Invece farò la brava massaia. E intanto mi farò una maschera d’argilla.
Lo so, si dovrebbe stare ferme e rilassate, ma ho marito, due figli, casa e lavoro sulle spalle. Mi giro per la mia casa, era dei miei, me l’hanno lasciata quando si sono trasferiti. Avevo già il grande, l’abbiamo sistemata, io e Matteo…
Ogni cosa mi ricorda un momento.
Il quadro piazzato dove sta male, che tutti lo notano. Perché copre il buco che abbiamo fatto con il trapano per montare la libreria nella camera dei bambini. Eppure, non è un palazzo nuovo, con i muri di carta.
Trapano da parte a parte, manco avessimo trapanato burro. La volta che con Matteo abbiamo rifatto la scena del burro, lui era meglio di Marlon Brando.
Dovremo deciderci a farlo tappare, il buco intendo, tinteggiare e mettere il quadro in una posizione decente.
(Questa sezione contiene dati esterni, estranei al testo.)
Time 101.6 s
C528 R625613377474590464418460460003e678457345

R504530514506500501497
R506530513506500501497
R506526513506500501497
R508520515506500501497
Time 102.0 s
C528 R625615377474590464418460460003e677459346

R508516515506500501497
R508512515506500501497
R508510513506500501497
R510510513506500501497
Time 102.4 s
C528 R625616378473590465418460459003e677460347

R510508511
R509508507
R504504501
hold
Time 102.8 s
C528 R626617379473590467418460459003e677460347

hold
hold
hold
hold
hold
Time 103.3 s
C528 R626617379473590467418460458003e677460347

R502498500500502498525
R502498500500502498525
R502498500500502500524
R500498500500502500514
Mi viene da piangere al pensiero che in questa casa non ho futuro.
Eppure, amo Marco, da impazzire. Devo lasciare Matteo, i bambini, questa casa.
Avrò tutti contro. I miei stravedono per Matteo… Diranno che sono pazza. Il sabato pomeriggio e la domenica sono terribili. Forse perché li vedo di più e so che li lascerò. Matteo e i bambini intendo.
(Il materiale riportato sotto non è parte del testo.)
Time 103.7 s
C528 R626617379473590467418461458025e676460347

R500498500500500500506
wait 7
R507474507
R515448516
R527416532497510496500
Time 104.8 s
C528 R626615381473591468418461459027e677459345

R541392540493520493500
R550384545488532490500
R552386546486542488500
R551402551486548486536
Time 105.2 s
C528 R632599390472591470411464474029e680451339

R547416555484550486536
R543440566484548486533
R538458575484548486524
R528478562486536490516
Laura vuole tanto bene a Matteo: spero che lo consoli lei e si occupi dei bambini che stravedono per zia Lallina (gliele dà tutte vinte).
LAURA
Sabato pomeriggio e sono da Lucy.
— Laura!
— Lucy!
Baci e abbracci. Dannazione, Matteo ha ragione, Lucy fa paura. Occhiaie, capelli mosci, naso rosso. — Che cosa hai? Hai la faccia arrossata. — Di una che tiene dentro le lacrime.
— Ho appena fatto la maschera d’argilla. L’ho tenuta troppo, l’ho tolta e ho dimenticato di passare un tonico.
Faccio segno di sì. — Matteo? — Sentendomi scema nel recitare a soggetto.
— Ha portato i bambini ai baracconi, è una bella giornata. Fra una cosa e l’altra siamo verso Natale e alla Foce ci sono i baracconi. Matteo ci porta i bambini, ma, lo sai, piacciono più a lui che a loro. E poi arriva con pupazzi impolverati e quei pesci rossi che poi muoiono e i bambini cominciano a piangere. — Anche lei aveva gli occhi di una che ha pianto. — Ma dico, come posso far vivere i pesci rossi? Ho provato in tutti i modi.
— Come stai? — La interrompe Laura. Conosco Lucy: sta cercando di nascondersi nei suoi fumosi discorsi per non rivelare niente di sé. Poi, sentendosi scoperta, vuoterà il sacco in un caos convulso.
— Da schifo. Non si vede? — Lucy mi precede in cucina. — Ti faccio un caffè. Sapessi quanto mi sei mancata. Nessuno con cui parlare.
So che in fondo è vero. Lucy vuole parlare con qualcuno e nessuno è più adatto della sorellina (tutti dicono che sono una ottima ascoltatrice). Però ha anche paura di parlare troppo. Parola detta non torna indietro: lo diceva nonna.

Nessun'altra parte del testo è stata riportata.